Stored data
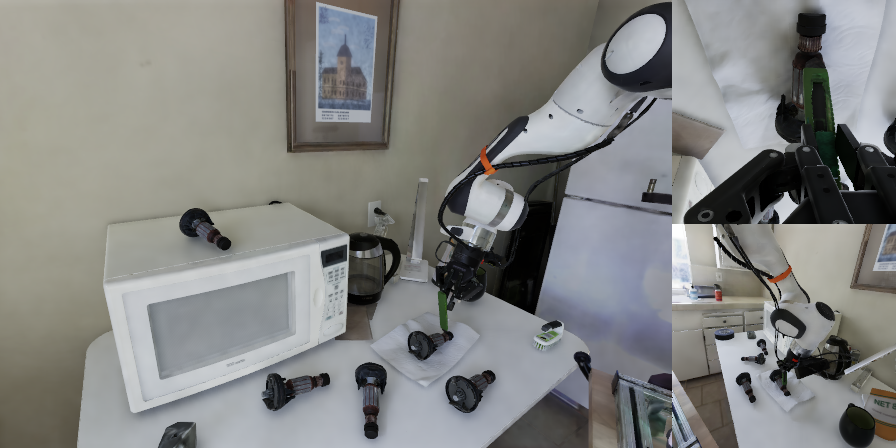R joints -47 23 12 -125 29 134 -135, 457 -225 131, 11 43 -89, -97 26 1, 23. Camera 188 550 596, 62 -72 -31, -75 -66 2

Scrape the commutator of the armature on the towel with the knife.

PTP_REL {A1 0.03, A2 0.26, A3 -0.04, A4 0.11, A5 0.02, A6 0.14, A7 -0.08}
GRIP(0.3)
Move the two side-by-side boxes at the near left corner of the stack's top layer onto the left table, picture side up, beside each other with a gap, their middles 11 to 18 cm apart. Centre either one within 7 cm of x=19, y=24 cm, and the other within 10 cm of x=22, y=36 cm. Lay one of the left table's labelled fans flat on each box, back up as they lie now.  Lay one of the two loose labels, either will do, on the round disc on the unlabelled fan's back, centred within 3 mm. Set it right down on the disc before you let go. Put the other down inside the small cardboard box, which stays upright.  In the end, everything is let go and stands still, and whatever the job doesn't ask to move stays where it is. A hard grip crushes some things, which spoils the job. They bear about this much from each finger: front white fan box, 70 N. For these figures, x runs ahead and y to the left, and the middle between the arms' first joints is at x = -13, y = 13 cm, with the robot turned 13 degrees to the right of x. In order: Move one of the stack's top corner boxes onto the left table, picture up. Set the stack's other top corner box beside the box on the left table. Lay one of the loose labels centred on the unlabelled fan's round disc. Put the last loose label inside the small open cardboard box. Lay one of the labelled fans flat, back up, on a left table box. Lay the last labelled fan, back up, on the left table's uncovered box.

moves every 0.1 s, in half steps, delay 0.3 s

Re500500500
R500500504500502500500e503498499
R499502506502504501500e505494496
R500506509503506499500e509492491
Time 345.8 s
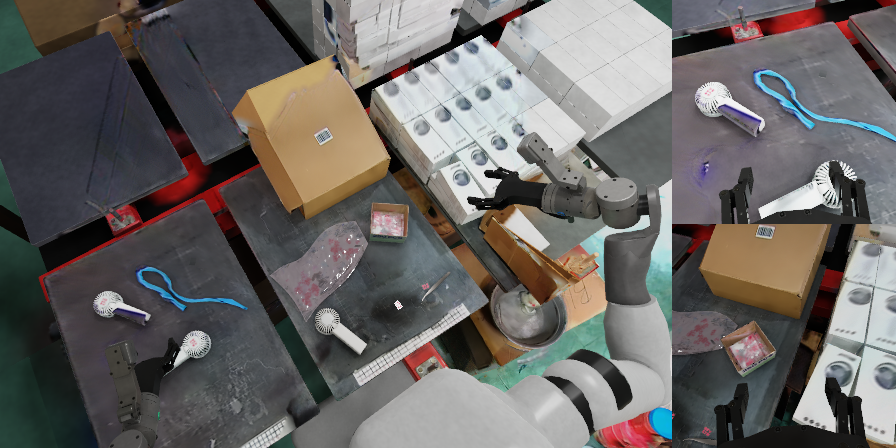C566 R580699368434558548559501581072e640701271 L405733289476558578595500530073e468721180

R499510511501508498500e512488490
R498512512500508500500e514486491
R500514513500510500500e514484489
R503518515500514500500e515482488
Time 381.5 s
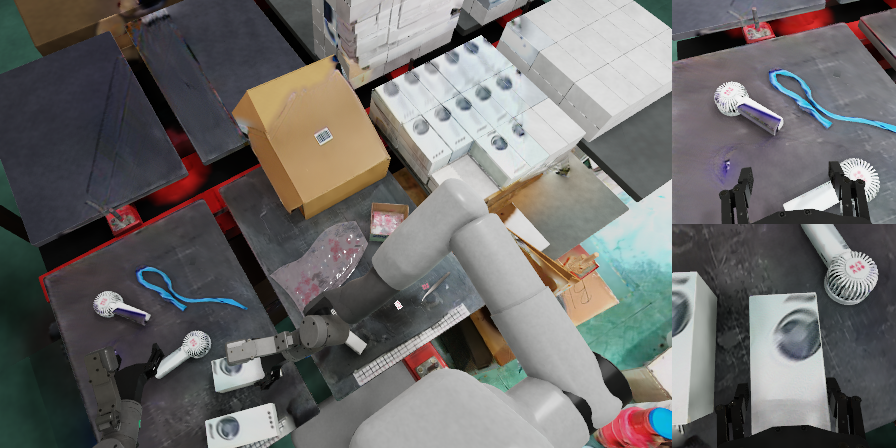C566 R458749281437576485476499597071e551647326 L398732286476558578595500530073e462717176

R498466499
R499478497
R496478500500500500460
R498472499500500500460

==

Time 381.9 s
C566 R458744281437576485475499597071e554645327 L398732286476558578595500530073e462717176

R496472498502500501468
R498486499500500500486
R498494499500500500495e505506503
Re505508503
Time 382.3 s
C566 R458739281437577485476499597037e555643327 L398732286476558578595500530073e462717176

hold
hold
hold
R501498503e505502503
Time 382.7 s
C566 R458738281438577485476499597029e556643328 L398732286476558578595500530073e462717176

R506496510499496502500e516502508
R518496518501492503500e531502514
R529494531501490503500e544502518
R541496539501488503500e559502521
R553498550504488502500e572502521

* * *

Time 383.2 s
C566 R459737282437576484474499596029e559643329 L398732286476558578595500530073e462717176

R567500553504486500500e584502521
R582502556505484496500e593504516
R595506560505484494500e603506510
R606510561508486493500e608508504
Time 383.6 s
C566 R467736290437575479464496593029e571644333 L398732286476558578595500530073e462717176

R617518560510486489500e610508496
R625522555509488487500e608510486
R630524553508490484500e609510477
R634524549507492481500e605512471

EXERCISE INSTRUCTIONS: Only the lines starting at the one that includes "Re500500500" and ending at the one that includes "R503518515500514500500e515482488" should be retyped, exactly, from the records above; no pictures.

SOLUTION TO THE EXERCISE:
Re500500500
R500500504500502500500e503498499
R499502506502504501500e505494496
R500506509503506499500e509492491
Time 345.8 s
C566 R580699368434558548559501581072e640701271 L405733289476558578595500530073e468721180

R499510511501508498500e512488490
R498512512500508500500e514486491
R500514513500510500500e514484489
R503518515500514500500e515482488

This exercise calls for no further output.